When I returned home to North Carolina, I wrote thank-you notes to Duncan, Doris, and Ms. Green. This is not just about good manners, but a sign of respect we historians should show to the people who assist us with our research. The truth is, I could not have written my book without them.
Then the day came when I attended services at Antioch Baptist Church. Sunday, October 11, 2015. I don’t normally wear dresses, but I wore one out of respect for where I was and those I’d meet. I arrived near the end of the Sunday school class, just before the regular church service. I sat on the back row, not knowing what was going to happen or if Emily’s family would be there. Then the preacher sent a young man to the back with a microphone for me to introduce myself. I thought, “This may be my only chance.” So I stood up and told them why I was there. Members of Emily’s family—sisters Birdia Green, Phyliss Morris, and Linda Griffin who were her second cousins—came forward, and I sat with them during the service. I gave an offering, as one does in church. Afterward, I exchanged contact information with one of the sisters, Birdia.

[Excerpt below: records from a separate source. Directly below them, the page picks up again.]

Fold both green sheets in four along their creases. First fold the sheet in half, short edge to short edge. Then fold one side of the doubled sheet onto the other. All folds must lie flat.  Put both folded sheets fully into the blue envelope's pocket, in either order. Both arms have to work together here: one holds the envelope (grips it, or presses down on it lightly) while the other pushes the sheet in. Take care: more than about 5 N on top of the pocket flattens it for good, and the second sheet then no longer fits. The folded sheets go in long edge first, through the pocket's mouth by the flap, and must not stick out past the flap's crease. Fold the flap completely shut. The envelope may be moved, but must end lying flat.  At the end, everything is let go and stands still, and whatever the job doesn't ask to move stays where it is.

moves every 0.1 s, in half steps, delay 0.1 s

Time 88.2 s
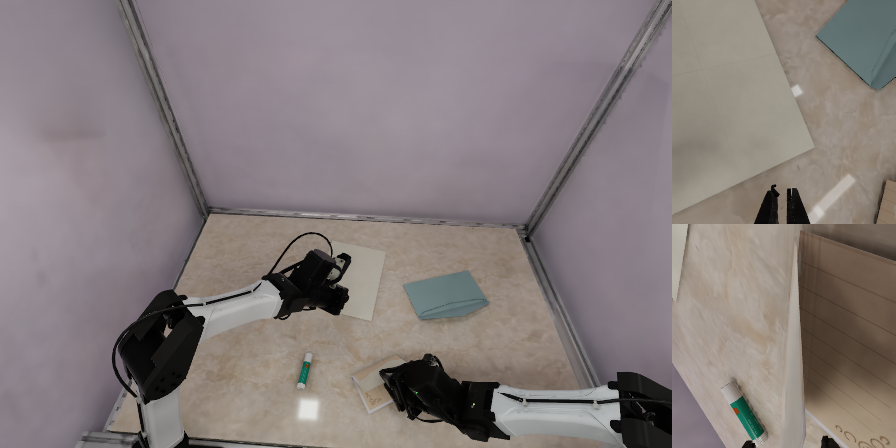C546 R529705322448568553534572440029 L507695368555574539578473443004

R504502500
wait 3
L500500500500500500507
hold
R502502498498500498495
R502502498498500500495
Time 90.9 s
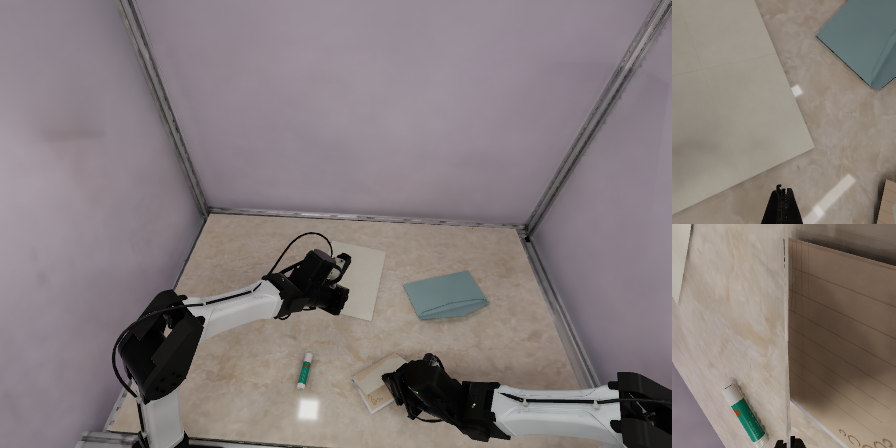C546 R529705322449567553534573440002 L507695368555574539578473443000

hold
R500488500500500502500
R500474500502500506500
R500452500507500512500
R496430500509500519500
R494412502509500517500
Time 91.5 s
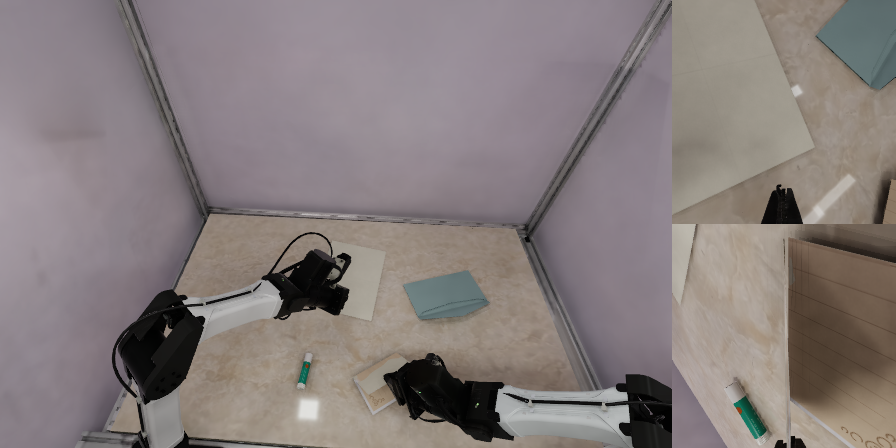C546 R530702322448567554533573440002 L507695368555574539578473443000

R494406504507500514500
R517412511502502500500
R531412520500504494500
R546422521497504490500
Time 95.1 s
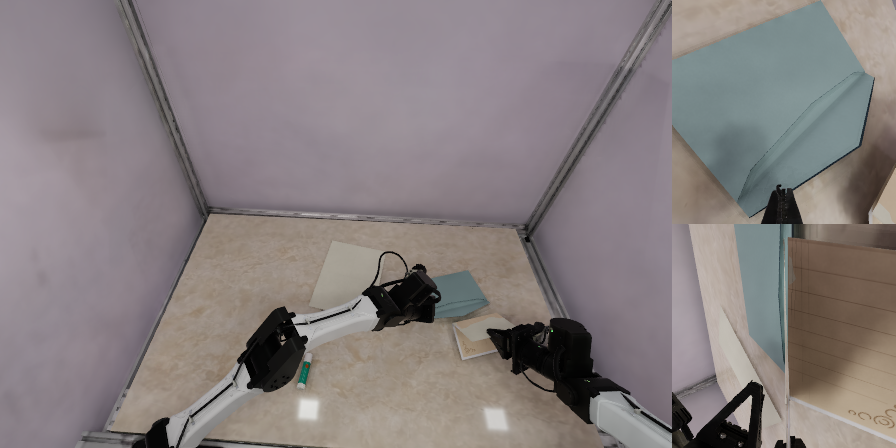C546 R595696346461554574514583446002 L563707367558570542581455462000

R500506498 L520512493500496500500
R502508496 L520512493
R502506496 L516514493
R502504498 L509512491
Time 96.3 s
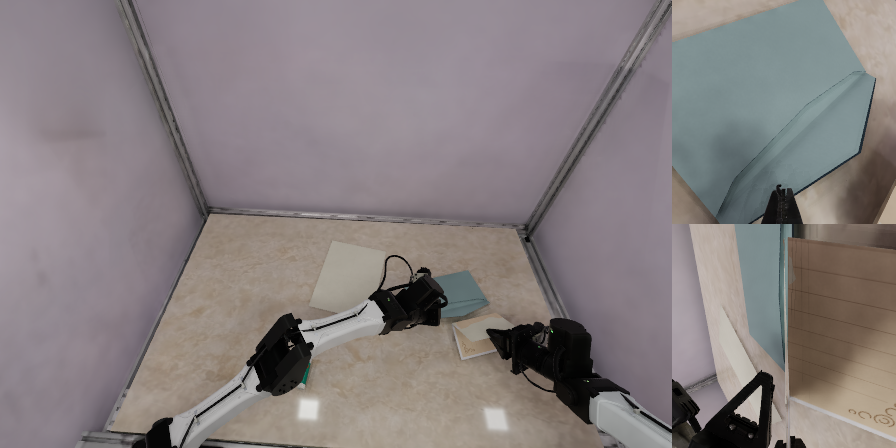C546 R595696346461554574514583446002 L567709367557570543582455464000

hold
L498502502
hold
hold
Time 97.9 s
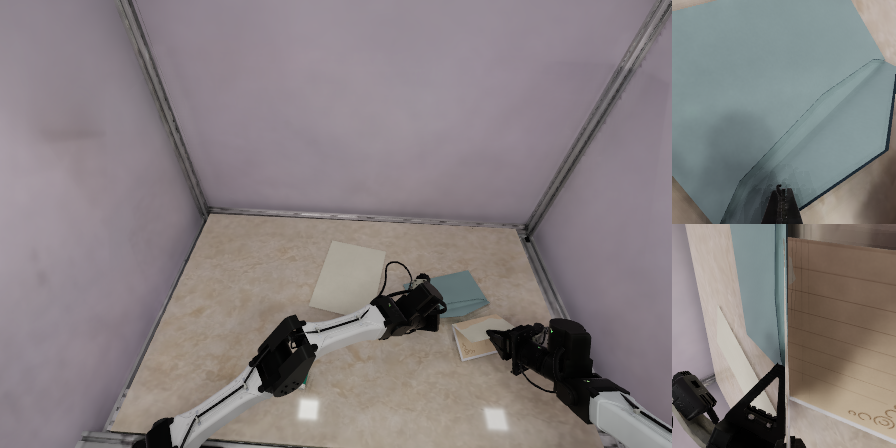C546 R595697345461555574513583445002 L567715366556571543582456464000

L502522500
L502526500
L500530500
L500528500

I had given myself an extra day to stay in town in the event I might meet family. That Monday evening, Birdia invited me to Phyliss’s house. I got there a little early and was nervous. I felt the weight of the racial history of Natchez in that moment, even though I was made welcome. As a white person, I felt I needed to demonstrate goodwill. What had I come for?
All I wanted in that moment was to know more about Emily Burns. What was their relationship to her? When did she die? What do they remember of her? And, lastly, were there any photos of her because I had never seen one. Throughout, I shared all that I had learned of the woman they called “Cousin Sister.” Much of it was new to them, because they were young girls when she died in September 1969, a date documented in the family Bible. Perhaps through sharing my own discoveries, I had gained trust, because Phyliss got up from the table and returned with a photograph. A very large family portrait from 1913, not a mug shot. And there I saw Emily Burns for the first time. The photo included her mother, her uncles, her cousins, and her grandmother who had been born into slavery. It was everything. It gave her life context.
I asked for permission to take the photo to the foundation and have it scanned, because I wanted it to be in the book. Then, as we wrapped up our conversation, I made the mistake of offering a handshake. Phyliss and Linda said, “We hug necks.” That was music to my ears, because I hug necks, too. It’s a Southern thing. Then we all hugged necks. Me and Phyliss, me and Linda, Birdia and me. I was so happy and excited in that moment. After scanning the photo, Mimi made additional copies on photo paper so that all the sisters could have their own. Once again, when I returned home, I sent thank-you notes. I sent Christmas cards too, and Birdia and I have stayed in touch through email and occasionally a phone call.
As a historian of the American South, I recognize the importance of personal relationships to my work, especially in a small town. This isn’t particular to the South, but ranks high on the list. And, when done with respect for the people who assist you, it pays dividends. In my case, those efforts were rewarded so that the complete story of what happened in Natchez in the fall of 1932 could be told. And hopefully, in some small way, there can be justice for Emily “Sister” Burns.
Karen L. Cox is a professor of history at the University of North Carolina at Charlotte where she teaches courses in American history with a focus on Southern history and culture. She is also an OAH Distinguished Lecturer.